The component batch processes the data as follows:

  • Case 1 - No maxBatchSize is specified in the component configuration. The runtime estimates a group size of 4. Records are processed by groups of 4.

  • Case 2 - The runtime estimates a group size of 4 but a maxBatchSize of 3 is specified in the component configuration. The system adapts the group size to 3. Records are processed by groups of 3.

Each group is processed as follows until there is no record left:

  1. The @BeforeGroup method resets a record buffer at the beginning of each group.

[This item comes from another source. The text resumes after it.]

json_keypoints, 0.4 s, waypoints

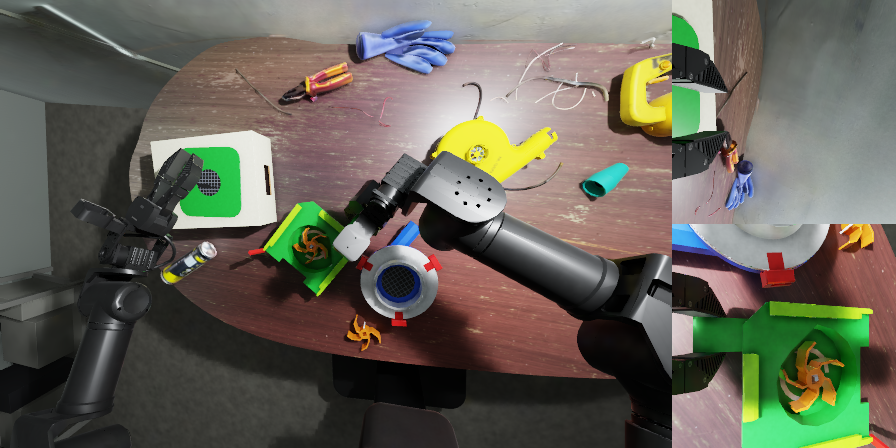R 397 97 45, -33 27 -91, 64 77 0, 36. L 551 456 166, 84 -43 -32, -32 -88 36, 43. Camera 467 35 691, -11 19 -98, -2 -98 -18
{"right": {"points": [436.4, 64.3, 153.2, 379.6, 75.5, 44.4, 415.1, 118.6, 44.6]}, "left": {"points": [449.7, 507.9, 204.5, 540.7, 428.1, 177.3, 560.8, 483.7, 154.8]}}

  2. The records of the group are assessed one by one and placed in the buffer as follows: The @ElementListener method tests if the buffer size is greater or equal to the defined maxBatchSize. If it is, the records are processed. If not, then the current record is buffered.

  3. The previous step happens for all records of the group. Then the @AfterGroup method tests if the buffer is empty.

You can define the following logic in the processor configuration:

import java.io.Serializable;
import java.util.ArrayList;
import java.util.Collection;

import javax.json.JsonObject;

import org.talend.sdk.component.api.processor.AfterGroup;
import org.talend.sdk.component.api.processor.BeforeGroup;
import org.talend.sdk.component.api.processor.ElementListener;
import org.talend.sdk.component.api.processor.Processor;

@Processor(name = "BulkOutputDemo")
public class BulkProcessor implements Serializable {
    private Collection<JsonObject> buffer;

    @BeforeGroup
    public void begin() {
        buffer = new ArrayList<>();
    }

    @ElementListener
    public void bufferize(final JsonObject object) {
        buffer.add(object);
    }

    @AfterGroup
    public void commit() {
        // save buffer records at once (bulk)
    }
}

You can learn more about processors in this document.

Defining an output

What is an output

An Output is a Processor that does not return any data.

Conceptually, an output is a data listener. It matches the concept of processor. Being the last component of the execution chain or returning no data makes your processor an output component:

@ElementListener
public void store(final MyData data) {
    // ...
}

Defining a combiner

What is a combiner

Currently, Talend Component Kit does not allow you to define a Combiner. A combiner is the symmetric part of a partition mapper and allows to aggregate results in a single partition.

Defining component parameters and configuration

The component configuration is defined in the <component_name>Configuration.java file of the package. It consists in defining the configurable part of the component that will be displayed in the UI.

To do that, you can specify parameters. When you import the project in your IDE, the parameters that you have specified in the starter are already present.

Parameter name

Components are configured using their constructor parameters. All parameters can be marked with the @Option property, which lets you give a name to them.

For the name to be correct, you must follow these guidelines:

  • Use a valid Java name.

  • Do not include any . character in it.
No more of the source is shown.